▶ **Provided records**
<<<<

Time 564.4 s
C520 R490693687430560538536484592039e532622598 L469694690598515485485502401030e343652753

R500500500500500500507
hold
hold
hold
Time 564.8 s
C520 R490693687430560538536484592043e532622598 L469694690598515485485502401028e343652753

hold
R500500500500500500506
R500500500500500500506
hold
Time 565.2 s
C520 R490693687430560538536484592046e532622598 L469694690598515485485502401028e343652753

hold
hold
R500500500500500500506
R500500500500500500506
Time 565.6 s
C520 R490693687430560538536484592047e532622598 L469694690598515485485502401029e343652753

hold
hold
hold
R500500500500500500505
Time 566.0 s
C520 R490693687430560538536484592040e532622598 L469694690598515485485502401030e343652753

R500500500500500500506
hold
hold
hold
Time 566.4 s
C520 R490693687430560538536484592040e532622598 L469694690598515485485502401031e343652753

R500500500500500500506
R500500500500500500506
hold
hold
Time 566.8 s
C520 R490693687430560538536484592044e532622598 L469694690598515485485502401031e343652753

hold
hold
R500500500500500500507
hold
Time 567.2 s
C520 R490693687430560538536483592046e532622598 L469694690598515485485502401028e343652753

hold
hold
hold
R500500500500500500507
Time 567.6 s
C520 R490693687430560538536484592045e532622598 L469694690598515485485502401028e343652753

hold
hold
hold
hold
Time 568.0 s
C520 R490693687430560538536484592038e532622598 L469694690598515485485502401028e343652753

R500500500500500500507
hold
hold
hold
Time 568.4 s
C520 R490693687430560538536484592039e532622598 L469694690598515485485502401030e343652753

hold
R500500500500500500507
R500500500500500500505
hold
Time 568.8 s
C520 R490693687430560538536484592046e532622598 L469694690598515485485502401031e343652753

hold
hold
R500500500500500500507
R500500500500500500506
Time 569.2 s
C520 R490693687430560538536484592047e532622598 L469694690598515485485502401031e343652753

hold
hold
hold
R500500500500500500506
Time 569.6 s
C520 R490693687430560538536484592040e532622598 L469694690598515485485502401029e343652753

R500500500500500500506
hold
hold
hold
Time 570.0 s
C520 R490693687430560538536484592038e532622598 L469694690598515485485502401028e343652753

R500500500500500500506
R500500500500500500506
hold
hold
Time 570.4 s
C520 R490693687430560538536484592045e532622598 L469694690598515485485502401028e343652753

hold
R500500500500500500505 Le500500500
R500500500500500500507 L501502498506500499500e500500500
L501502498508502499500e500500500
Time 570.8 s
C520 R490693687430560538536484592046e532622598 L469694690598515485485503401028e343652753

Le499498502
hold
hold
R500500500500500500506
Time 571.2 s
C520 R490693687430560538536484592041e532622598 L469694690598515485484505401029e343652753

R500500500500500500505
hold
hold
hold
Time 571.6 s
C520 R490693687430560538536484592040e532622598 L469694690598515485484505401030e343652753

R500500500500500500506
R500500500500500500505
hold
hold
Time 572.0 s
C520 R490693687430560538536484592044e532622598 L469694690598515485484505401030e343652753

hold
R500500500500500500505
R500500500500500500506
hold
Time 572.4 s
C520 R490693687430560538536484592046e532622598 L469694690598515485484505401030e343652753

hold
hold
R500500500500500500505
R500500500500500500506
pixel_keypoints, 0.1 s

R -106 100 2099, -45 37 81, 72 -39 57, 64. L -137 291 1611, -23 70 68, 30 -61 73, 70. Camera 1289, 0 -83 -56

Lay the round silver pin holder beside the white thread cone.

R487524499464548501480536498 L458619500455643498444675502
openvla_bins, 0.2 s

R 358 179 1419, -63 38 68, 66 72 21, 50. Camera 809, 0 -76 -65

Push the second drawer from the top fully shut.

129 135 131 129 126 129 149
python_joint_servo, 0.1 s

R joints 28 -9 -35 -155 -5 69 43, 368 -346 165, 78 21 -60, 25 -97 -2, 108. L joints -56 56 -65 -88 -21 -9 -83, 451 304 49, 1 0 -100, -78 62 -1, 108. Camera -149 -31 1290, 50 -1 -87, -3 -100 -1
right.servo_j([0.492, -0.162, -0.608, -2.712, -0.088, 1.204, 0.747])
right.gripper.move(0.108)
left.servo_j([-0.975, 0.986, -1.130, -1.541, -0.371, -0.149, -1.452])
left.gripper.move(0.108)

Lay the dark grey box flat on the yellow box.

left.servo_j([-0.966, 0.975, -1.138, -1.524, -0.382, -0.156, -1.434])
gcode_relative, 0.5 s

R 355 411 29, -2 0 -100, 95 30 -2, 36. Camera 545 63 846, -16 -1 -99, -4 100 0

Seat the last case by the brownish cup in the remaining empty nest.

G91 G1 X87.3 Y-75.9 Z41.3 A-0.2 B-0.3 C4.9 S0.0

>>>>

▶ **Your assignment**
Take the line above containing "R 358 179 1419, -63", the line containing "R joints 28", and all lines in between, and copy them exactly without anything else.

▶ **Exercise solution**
R 358 179 1419, -63 38 68, 66 72 21, 50. Camera 809, 0 -76 -65

Push the second drawer from the top fully shut.

129 135 131 129 126 129 149
python_joint_servo, 0.1 s

R joints 28 -9 -35 -155 -5 69 43, 368 -346 165, 78 21 -60, 25 -97 -2, 108. L joints -56 56 -65 -88 -21 -9 -83, 451 304 49, 1 0 -100, -78 62 -1, 108. Camera -149 -31 1290, 50 -1 -87, -3 -100 -1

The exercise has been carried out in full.